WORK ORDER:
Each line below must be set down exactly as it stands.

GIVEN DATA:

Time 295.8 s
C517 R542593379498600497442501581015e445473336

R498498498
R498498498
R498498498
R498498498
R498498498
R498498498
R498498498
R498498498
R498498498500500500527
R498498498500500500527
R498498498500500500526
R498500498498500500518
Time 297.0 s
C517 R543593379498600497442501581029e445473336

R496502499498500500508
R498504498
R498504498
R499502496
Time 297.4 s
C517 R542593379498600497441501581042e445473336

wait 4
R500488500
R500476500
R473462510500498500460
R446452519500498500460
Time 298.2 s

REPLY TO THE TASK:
Time 295.8 s
C517 R542593379498600497442501581015e445473336

R498498498
R498498498
R498498498
R498498498
R498498498
R498498498
R498498498
R498498498
R498498498500500500527
R498498498500500500527
R498498498500500500526
R498500498498500500518
Time 297.0 s
C517 R543593379498600497442501581029e445473336

R496502499498500500508
R498504498
R498504498
R499502496
Time 297.4 s
C517 R542593379498600497441501581042e445473336

wait 4
R500488500
R500476500
R473462510500498500460
R446452519500498500460
Time 298.2 s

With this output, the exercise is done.